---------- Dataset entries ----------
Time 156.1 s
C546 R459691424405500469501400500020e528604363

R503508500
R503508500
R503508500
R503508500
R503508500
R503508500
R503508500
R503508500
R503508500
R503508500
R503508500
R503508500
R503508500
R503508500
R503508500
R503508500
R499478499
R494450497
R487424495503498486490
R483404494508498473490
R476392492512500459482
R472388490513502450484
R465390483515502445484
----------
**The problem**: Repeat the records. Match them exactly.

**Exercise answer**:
Time 156.1 s
C546 R459691424405500469501400500020e528604363

R503508500
R503508500
R503508500
R503508500
R503508500
R503508500
R503508500
R503508500
R503508500
R503508500
R503508500
R503508500
R503508500
R503508500
R503508500
R503508500
R499478499
R494450497
R487424495503498486490
R483404494508498473490
R476392492512500459482
R472388490513502450484
R465390483515502445484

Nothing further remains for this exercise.